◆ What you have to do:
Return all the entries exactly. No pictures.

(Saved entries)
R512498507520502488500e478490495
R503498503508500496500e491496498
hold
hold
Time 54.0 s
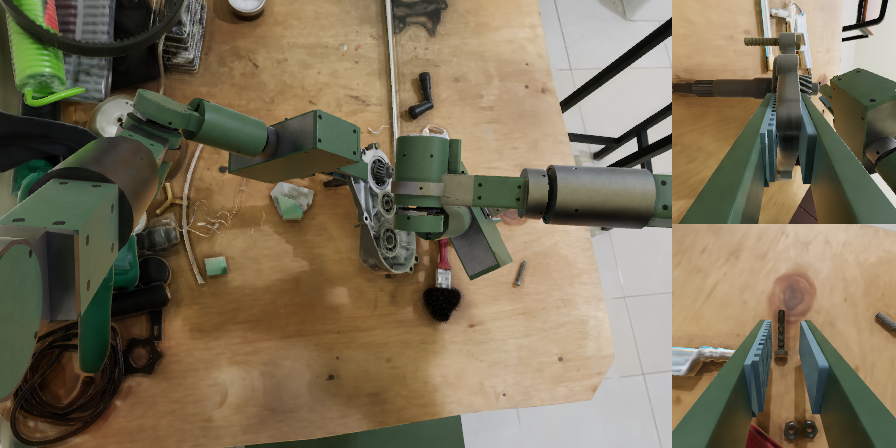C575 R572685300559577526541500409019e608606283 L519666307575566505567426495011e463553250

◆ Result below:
R512498507520502488500e478490495
R503498503508500496500e491496498
hold
hold
Time 54.0 s
C575 R572685300559577526541500409019e608606283 L519666307575566505567426495011e463553250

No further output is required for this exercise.